When it comes to attribution, we tend to treat others differently than how we treat ourselves. In particular, we tend to over-emphasize personal explanations of other peoples’ actions—particularly unintentional ones—but downplay personal explanations in our own actions. While attribution for intentional behaviors can involve more complex theoretical underpinnings, the risk of asymmetric attribution remains. Our colleagues are late to meetings because they are careless with their time, but we are late to meetings because of important hallway conversations with our supervisors.

We should reflect on the motivations behind our Covid-related behavior and consider how others could misperceive them.

A different dynamic can emerge when we attribute meaning in to success and failure. When our egos are at stake, we have a propensity to attribute our success to personal factors (I received a promotion because of my strong skillset), but not our failure (I didn’t receive a promotion because my supervisor is unfair). This tendency—called self-serving bias—is a protective form of attribution bias that helps us preserve self-esteem.
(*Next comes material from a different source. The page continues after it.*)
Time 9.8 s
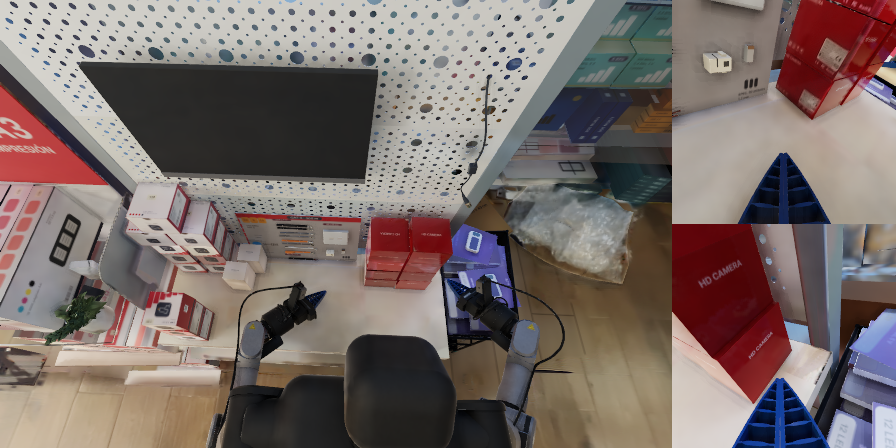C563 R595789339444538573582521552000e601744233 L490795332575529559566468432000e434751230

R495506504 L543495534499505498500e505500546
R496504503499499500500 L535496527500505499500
In the context of Covid-19, the lesson is three-fold. First, we should reflect on the motivations behind our Covid-related behavior and consider how others could misperceive them. Just because we know the reasons why we mask or implement certain distancing practices, others may not. Clearly externalizing these reasons can help avert misunderstanding and instead build understanding and empathy with others.

Second, we should correct the fundamental attribution error by explicitly considering environmental factors that drive other peoples’ Covid-related behaviors. When we observe people congregating in crowded stores, consider a situational explanation (due to work and family obligations, they have no other options for when they purchase essential goods) rather than a dispositional one (they are poorly educated covidiots). When we see others enforcing mandatory masking requirements, consider the potential context (they live with high-risk individuals and are taking every precaution) rather than the person (they are a blind follower of rules).
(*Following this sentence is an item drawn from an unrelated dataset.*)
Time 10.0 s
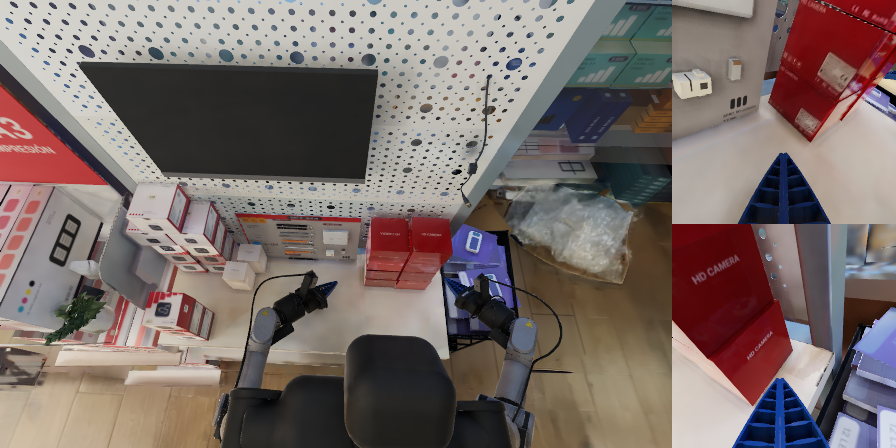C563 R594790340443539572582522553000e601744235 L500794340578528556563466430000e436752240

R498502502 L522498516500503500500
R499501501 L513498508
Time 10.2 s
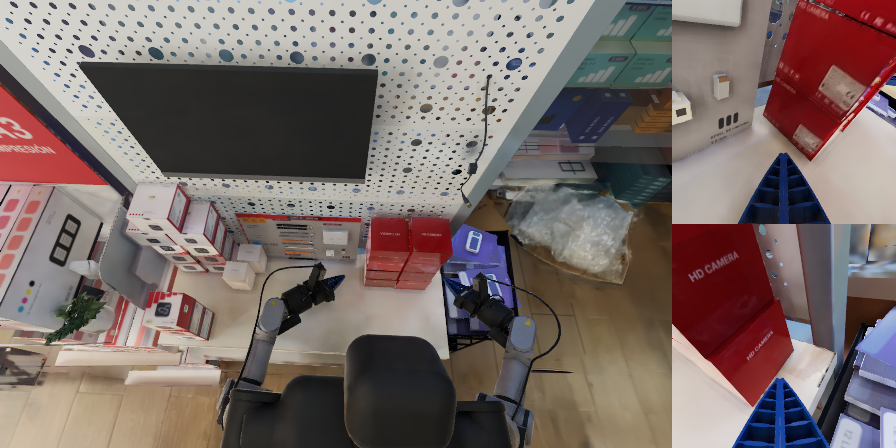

Third, as we encourage and beseech others to practice safe behaviors, we should account for self-serving bias. When identifying other people’s missteps, acknowledge the external forces that contributed, recognizing the human tendency to look outward when attributing failure. Conversely, make it a point to highlight the efforts that colleagues and loved ones have made to adhere to safe practices.

To be fair, no theory or cognitive rewiring alone can overcome Covid-19. We also need to strengthen our public health systems and implement strategies to distribute therapeutic or vaccine solutions in the future. Fixing attribution bias also does not mean excusing misinformation or flagrantly unsafe actions. We need to reject these things outright.

But as the pandemic continues, how we interact with each other also matters. Attribution bias can distort our views of the common ground that many of us share—the desire to make our own decisions while being considerate of others; the value we place on individual liberties and safe communities; the need to balance our dispositions with the surrounding situation. To bring clarity to these values, let’s fix attribution bias wherever and whenever we find it.